From a legal perspective, what happened in Tam’s case is “pretty amazing,” says J. Michael Keyes, an intellectual property, copyright and trademark attorney with Dorsey & Whitney in Seattle. “As a result of him choosing that name, for all the laudable reasons he chose it, it’s the law of unintended consequences here, right,” Keyes says of the long journey from trying to trademark a name to possibly defending that name and the right to use it at the Supreme Court and changing the law of the US in the process. “He had no inkling that this was going to be literally a major federal case involving his band’s name.”

However, it’s worth noting that this is also a classic example of a victory for the “good” guys opening doors for the “bad” guys too.

“It does open the door, assuming the ruling stands, for registration for all sorts of various offensive names and symbols and other things that are highly offensive and highly racist and very disparaging,” Keyes says.

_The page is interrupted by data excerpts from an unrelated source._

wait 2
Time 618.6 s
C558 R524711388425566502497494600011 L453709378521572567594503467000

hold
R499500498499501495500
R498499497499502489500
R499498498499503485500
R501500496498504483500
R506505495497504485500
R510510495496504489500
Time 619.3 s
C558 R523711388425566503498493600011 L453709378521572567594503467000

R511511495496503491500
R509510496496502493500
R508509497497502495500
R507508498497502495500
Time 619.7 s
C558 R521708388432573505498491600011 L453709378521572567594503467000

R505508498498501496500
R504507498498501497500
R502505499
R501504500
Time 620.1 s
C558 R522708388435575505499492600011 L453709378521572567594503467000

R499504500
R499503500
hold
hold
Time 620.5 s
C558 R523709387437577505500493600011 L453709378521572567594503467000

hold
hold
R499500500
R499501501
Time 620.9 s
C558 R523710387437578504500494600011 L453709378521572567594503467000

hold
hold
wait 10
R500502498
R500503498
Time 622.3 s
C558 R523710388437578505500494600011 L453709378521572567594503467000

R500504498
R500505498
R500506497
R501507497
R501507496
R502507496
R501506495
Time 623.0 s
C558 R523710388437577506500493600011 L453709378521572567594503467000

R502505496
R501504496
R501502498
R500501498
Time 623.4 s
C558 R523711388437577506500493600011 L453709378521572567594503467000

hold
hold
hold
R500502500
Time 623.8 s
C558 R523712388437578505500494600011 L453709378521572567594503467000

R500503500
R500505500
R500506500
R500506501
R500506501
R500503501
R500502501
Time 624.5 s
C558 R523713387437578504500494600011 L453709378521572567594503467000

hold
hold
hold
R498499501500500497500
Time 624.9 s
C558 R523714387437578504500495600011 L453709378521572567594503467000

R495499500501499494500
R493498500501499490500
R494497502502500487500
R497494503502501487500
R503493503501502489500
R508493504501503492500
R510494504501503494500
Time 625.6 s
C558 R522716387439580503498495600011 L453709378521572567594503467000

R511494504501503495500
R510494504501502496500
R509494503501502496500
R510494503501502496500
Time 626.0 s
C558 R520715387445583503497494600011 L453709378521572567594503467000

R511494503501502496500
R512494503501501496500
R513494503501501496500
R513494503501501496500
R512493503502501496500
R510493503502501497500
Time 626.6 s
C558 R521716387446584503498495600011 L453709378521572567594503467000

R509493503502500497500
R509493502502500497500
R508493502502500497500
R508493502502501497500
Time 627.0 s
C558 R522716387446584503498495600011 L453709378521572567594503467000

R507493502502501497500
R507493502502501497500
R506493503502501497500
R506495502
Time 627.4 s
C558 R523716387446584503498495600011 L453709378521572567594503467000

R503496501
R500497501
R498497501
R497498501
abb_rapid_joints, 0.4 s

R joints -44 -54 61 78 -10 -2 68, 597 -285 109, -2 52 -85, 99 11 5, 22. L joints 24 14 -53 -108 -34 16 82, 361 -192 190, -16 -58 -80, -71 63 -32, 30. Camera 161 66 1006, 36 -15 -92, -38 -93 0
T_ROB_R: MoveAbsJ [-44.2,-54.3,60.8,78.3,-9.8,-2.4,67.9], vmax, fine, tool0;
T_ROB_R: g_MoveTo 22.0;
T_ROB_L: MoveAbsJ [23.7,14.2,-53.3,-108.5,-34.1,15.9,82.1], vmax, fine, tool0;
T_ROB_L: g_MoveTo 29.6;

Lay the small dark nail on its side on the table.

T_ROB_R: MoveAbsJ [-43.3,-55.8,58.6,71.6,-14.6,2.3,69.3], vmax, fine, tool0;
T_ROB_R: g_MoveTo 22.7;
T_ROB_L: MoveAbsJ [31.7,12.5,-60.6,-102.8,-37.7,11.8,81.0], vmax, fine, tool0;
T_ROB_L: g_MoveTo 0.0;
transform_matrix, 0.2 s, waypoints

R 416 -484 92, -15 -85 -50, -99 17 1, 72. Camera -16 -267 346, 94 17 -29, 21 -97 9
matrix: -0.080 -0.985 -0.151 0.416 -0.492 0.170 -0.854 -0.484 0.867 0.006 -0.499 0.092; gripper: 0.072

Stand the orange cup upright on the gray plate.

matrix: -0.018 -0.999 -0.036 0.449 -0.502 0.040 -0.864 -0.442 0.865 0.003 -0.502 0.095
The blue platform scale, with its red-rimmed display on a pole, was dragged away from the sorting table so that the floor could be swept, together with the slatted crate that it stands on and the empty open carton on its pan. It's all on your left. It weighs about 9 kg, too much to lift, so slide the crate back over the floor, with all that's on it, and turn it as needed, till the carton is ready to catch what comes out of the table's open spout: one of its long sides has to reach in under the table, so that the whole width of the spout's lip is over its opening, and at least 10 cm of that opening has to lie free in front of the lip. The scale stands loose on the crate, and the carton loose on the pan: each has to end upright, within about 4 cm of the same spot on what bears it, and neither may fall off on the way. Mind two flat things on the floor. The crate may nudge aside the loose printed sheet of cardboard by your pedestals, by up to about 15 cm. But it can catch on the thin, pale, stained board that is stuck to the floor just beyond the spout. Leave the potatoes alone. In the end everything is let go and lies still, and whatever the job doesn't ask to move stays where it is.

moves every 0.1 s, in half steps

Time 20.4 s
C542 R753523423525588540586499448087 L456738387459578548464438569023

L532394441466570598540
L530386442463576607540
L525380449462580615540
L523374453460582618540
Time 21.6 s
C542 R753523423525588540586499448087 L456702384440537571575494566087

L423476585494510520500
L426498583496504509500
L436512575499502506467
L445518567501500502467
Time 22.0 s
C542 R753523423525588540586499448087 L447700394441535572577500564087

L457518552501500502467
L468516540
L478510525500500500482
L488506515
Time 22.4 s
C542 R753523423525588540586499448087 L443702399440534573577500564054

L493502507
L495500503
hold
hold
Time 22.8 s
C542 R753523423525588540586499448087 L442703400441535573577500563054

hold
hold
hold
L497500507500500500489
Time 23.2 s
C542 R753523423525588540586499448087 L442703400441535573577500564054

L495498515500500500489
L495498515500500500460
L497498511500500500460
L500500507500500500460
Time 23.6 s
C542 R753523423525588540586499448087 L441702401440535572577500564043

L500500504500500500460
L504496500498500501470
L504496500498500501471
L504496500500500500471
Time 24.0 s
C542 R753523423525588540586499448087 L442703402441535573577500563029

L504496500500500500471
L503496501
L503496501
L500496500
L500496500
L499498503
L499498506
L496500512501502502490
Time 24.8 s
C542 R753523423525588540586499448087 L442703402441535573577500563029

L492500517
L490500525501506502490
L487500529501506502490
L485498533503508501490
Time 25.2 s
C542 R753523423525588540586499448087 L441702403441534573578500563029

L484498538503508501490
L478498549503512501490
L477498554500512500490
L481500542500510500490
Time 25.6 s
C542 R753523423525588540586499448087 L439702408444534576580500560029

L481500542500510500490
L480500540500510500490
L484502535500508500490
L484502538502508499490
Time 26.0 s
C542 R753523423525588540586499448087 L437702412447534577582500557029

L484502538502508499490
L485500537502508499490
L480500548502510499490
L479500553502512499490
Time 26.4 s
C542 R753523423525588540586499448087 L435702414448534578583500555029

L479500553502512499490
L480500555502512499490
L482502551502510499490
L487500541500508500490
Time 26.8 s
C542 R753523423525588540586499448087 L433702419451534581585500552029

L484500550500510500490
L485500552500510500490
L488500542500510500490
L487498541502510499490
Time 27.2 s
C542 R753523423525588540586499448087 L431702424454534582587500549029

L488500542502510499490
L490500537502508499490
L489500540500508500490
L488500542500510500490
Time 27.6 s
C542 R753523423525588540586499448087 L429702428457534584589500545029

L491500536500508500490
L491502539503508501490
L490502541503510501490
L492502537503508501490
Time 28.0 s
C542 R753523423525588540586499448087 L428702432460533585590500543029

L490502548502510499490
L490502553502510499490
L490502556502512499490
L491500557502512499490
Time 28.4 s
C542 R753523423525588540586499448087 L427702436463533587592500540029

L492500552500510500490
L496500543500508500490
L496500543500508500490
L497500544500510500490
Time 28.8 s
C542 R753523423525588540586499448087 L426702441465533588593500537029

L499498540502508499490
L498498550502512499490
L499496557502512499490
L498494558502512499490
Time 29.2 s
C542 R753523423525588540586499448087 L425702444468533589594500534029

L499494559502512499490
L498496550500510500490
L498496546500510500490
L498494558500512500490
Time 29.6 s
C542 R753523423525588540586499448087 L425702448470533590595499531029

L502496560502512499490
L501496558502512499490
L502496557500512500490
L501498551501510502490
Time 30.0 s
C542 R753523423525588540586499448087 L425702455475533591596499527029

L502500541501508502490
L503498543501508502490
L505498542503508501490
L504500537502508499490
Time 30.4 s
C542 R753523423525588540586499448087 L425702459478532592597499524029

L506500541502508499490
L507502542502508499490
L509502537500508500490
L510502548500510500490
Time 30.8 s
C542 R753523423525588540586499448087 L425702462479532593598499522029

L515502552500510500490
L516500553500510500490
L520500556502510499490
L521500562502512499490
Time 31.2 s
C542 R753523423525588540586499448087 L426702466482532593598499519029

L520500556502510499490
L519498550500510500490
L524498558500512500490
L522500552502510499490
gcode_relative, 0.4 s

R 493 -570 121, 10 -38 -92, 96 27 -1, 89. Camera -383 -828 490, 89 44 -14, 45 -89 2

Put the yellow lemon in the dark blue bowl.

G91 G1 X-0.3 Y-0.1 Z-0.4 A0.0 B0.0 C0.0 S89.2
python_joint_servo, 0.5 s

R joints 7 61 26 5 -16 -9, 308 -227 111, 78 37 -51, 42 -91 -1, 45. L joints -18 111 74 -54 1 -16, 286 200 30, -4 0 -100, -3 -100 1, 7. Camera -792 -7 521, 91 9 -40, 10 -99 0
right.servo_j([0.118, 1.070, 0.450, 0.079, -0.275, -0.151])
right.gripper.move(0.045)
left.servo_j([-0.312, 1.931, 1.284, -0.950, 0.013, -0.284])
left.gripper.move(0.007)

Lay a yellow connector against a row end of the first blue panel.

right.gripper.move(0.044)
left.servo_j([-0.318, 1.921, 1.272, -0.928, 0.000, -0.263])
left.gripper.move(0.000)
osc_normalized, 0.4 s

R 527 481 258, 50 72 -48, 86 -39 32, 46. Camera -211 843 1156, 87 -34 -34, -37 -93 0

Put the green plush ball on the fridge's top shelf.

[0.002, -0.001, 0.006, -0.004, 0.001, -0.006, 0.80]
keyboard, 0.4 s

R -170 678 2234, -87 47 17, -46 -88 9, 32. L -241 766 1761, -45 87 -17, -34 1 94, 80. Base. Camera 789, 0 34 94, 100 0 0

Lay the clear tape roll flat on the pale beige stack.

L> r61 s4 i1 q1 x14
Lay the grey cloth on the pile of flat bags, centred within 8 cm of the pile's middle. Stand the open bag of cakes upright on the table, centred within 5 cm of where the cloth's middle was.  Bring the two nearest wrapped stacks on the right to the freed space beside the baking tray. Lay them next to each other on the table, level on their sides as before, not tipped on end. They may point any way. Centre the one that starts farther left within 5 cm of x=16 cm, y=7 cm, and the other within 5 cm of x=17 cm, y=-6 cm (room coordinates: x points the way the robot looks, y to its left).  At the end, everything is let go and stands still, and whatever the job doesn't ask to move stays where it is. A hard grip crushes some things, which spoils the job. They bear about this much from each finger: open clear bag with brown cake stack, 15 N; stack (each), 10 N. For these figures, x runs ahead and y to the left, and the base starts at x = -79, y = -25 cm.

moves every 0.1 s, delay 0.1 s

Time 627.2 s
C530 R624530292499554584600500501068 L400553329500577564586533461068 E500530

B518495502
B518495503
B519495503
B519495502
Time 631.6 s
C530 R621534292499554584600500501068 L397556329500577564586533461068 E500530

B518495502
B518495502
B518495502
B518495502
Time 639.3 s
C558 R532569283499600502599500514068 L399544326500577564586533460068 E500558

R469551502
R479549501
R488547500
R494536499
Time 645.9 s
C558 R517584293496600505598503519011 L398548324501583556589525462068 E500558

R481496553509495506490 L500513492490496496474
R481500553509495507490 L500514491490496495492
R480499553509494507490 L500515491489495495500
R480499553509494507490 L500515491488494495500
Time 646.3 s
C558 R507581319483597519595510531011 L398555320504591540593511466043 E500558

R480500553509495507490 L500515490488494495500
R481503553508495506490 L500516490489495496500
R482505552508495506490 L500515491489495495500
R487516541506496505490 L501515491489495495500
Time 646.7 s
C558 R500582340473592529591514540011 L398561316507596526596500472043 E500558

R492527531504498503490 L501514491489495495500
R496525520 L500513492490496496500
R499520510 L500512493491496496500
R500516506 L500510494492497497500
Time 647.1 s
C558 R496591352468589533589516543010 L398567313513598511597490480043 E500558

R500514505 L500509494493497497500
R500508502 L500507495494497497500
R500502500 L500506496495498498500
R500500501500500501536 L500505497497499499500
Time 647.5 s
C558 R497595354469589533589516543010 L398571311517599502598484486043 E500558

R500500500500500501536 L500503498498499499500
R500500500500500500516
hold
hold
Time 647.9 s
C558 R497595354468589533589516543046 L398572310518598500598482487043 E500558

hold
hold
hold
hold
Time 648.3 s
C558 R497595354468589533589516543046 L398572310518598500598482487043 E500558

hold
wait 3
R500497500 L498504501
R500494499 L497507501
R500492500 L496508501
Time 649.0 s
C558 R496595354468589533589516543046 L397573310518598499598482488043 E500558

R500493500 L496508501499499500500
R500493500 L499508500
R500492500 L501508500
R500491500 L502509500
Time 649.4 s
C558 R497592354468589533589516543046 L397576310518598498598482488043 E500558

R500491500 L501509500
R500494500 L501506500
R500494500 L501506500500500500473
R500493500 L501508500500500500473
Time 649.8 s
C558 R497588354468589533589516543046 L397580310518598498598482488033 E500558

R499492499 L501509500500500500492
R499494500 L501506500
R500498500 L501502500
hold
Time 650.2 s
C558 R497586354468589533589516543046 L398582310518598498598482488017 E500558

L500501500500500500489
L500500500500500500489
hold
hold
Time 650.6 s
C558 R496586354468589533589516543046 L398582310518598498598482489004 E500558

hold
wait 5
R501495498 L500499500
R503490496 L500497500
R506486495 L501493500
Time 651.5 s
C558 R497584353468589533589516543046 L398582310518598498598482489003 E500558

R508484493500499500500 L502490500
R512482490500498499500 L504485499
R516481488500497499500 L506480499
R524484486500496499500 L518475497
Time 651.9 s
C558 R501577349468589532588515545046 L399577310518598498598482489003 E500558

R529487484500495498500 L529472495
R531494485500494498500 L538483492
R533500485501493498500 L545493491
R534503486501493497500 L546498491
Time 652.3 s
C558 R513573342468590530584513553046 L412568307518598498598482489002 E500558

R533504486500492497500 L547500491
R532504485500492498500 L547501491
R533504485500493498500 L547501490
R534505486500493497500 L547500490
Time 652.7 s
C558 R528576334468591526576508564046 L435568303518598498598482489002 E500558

“Does this open the door for registration of swastikas and things that are tied with groups that are abhorrent to the overwhelming vast majority of people? Unfortunately, I think that comes with the territory when you start talking about constitutional rights and freedom of speech and freedom of expression.”On the other hand, registering a trademark requires that mark to be affiliated with a legitimate business and commercial operation, he notes. If, for example, a neo-Nazi group tries to register a trademark for a name but has no commercial business, that trademark registration won’t be granted, not because the name is offensive (assuming the ruling stands), but because there’s no business taking place.

Michael Keyes

Keyes also says that those opposed to the Tam ruling have a compelling argument that will likely come into consideration should the case go to the Supreme Court: Not having a trademark doesn’t mean Tam and his bandmates can’t use the name The Slants and continue touring, selling merchandise and records and performing under that name. It just means they can’t trademark it and prevent other organizations from using it. “Now, the countervailing argument is that yes, you’re not stopping Simon from using the name per se, but federal registration gives the registrant significant rights that you don’t have as a result of no registration.”

Ultimately, even if the Fourth Circuit, in the Washington Redskins case, issues a decision that conflicts with what the federal appeal court ruled in Tam’s case, the USPTO is bound by the federal court’s decision, not the Fourth Circuit.

“If the Supreme Court is going to make a change or uphold the decision, it would make sense, regardless, to look at the case irrespective of how the Fourth Circuit comes out.”

We’ll continue to monitor this case as it goes forward. It’s a fascinating case with the potential to impact free speech and expression regulation and trademark law for years to come, but unless and until the Supreme Court takes action, it’s hard to determine just how the law will change and what that will mean for bands and other artists.

As for Tam and The Slants?

“We get back to playing shows again in two weeks,” he says. “For the band, we get back to work. We’ll be touring Asia in the spring, we’ll be going to China, possibly Taiwan and Japan as well, and working on a new record.”

“Every once in a while, we make music, we don’t just fight court cases.”

“It’s refreshing, but that all may change depending what happens with the court. I might be dragged into another court of law whether I like it or not. I’m kind of used to that by now. It’s just how our law works, unfortunately.”